Classification: 4.3, 17.16.

Nature of problem:
There are many problems that one finds in elastic scattering that require the solution of the radial Schroedinger equation. There are also many methods to find this solution. All these methods introduce a certain amount of error in the calculation and this has for consequence, for instance, that certain amount of the irregular solution is mixed to the regular solution. In most applications, this error has no significance. However, we encountered a problem for which we wanted to have an accuracy comparable to the capability of the computer.

Solution method:
The Schrodinger equation is put in a form that eliminates the fast variations for the low values of rho. We begin the solution with the power series of rho.

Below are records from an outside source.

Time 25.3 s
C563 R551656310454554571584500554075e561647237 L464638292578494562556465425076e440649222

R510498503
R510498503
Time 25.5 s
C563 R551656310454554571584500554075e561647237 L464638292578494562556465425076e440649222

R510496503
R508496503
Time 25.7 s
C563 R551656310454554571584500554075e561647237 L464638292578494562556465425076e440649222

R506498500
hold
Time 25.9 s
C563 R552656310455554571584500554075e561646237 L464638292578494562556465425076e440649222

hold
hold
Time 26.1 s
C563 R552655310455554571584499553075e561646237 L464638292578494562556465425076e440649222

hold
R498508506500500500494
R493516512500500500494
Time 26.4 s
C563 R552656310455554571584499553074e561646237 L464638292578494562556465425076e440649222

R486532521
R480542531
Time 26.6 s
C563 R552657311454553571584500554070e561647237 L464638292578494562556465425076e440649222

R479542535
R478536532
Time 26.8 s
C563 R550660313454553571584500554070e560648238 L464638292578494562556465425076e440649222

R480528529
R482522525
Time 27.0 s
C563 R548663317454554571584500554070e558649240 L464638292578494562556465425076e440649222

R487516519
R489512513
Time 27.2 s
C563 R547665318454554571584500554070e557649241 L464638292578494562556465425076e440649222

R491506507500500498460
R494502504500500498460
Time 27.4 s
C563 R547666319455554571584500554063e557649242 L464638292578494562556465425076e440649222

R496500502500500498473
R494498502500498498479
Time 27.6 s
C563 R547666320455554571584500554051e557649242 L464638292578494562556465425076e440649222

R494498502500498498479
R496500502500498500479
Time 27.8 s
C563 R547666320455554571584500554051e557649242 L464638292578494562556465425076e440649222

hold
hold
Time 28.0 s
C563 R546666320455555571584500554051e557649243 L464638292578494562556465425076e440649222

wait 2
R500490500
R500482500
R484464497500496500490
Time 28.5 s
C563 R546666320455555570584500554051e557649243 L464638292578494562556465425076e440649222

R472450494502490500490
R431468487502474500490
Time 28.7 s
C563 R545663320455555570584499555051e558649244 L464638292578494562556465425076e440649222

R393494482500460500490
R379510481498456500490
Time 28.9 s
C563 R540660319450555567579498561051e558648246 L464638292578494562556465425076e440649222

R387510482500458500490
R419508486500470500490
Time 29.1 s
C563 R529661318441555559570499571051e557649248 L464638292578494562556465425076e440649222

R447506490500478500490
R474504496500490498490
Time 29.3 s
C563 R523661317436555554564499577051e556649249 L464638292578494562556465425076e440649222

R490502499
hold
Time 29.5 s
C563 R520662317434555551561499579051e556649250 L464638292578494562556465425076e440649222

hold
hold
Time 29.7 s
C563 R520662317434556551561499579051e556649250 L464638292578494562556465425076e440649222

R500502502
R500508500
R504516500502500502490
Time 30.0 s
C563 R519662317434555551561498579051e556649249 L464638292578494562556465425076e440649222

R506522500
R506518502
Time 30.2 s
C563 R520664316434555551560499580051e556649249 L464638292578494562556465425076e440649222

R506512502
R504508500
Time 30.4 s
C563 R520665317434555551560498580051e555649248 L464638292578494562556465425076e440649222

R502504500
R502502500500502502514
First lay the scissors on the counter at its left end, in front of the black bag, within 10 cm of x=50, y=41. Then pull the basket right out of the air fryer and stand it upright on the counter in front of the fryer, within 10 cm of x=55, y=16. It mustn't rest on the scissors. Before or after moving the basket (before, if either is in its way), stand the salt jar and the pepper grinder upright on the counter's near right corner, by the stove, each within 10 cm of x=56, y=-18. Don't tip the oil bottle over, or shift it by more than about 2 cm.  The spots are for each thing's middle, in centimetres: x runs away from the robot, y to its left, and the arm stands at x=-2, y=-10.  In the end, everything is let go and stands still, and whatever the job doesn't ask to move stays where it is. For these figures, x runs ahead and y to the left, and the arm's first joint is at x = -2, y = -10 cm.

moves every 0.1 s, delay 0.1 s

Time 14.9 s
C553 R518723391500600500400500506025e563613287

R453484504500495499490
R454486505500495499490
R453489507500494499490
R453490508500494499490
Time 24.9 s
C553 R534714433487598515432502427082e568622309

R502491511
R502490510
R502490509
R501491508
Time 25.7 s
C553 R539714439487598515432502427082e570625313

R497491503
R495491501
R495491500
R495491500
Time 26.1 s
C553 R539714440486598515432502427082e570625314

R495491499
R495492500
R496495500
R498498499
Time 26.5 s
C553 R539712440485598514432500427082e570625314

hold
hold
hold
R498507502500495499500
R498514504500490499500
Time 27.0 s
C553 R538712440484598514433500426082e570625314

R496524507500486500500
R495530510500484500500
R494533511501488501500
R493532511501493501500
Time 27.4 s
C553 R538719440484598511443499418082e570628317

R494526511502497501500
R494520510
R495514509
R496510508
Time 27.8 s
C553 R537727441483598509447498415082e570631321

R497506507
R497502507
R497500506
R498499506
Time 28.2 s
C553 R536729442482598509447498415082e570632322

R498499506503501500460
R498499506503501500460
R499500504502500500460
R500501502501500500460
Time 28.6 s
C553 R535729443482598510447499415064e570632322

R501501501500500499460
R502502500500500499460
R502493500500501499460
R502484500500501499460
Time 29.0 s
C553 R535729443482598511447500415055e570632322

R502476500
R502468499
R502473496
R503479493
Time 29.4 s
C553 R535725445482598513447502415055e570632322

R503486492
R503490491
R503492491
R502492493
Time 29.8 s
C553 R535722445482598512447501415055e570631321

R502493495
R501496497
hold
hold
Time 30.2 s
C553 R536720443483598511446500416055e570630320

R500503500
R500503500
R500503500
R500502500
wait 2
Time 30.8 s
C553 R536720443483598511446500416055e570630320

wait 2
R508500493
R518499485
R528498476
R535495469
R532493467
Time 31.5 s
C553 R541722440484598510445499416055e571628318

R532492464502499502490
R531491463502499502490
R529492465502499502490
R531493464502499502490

We continue this solution by the Taylor series: One most know or find two quantities characteristic of the computer. The relative error, Epsilon s, with which the computer can register a number in its memory. The lower capacity, Epsilon x, which is the lowest absolute value of a quantity that the computer can handle. These two constants are integrated in the program to control its execution and to make sure that during all the execution, the operators remain within the capability of the computer. Restrictions: The program has been used to compute the wave functions given by the Yukawa or screened Coulomb potential, the Coulomb potential and for no potential, that is the spherical Bessel functions. The value of rho varied from a small fraction to several thousands and the value of l varied from l=0 to several thousands. The program could be modified for any potential provided that such a potential and all its derivatives are continuous.